在一路往北的行程中,楼钥经常耳闻目睹一些稀奇古怪的事情,于是按日记载,有闻日日记甚丰,无闻日日记为空白,不拘一格,视听闻而定。日记囊括了天气、行程、道里、城郭、古迹、人物、风俗、饮食、物产、典章等诸多内容,着重记述金中都(今北京宣武区域)的见闻及使节入贺的诸多礼仪,同时还详尽描述汴京沦陷后的凄凉景象和遗民困境,包括与北宋遗民对话详录,金人对遗民的驱役与压榨,汴京城中娼妓盗贼盛行、货物奇缺与物价奇高等诸多畸状,其中亦偶有诗作,后成书为《北行日录》,这是楼钥早期的一部重要著述。因其所记内容独特,记述又自成一格,有别于普通的纪行之作,在宋代笔记中有着突出的地位。

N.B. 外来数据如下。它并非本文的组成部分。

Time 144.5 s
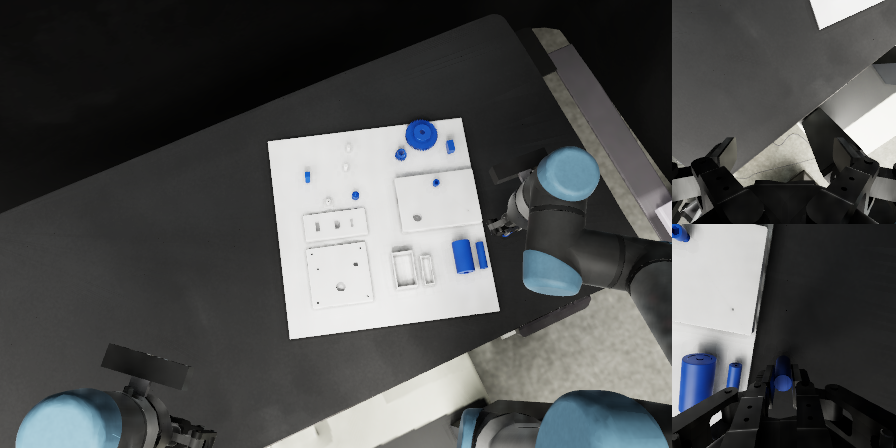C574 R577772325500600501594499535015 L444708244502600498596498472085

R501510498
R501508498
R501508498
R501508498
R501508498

楼钥在宋宁宗时任礼部尚书、参知政事(副宰相),后因不愿依附于权相韩侂胄而受其排斥,遂告老返乡,在家读书授徒,如此过了十三年的常人生活,直到开禧三年(1207年),韩侂胄被人暗杀,朝廷又重新启用楼钥为翰林学士,“时钥年过七十,精敏绝人,词头(朝廷命词臣撰拟诏敕时的摘由或提要)下,立进草(词头刚刚发下来,立刻就能呈上制书草稿),院吏惊诧。入朝,陛楯(音shǔn,选拔意)旧班谛视(仔细地看)钥曰:‘久不见此官矣。’位两府者五年,累疏求去。嘉定六年薨,年七十七。”《宋史·楼钥传》记述了晚年楼钥再次入仕依然精敏过人,令“院吏惊诧”的情状。
楼钥文辞精博,晚年好作近体诗和绝句,“工于声偶,往往流丽”,有集一百二十卷。
四
哲宗绍圣初年(1094年),与苏轼同在内廷为官的秦观因深陷党锢之争也被迫离京外放杭州通判。但这位倒霉的杭州通判还没来得及准备行装又遭御史大夫刘拯的指斥,再次被贬为监处州(今丽水)酒税,在赴任路上与杭州擦身而过。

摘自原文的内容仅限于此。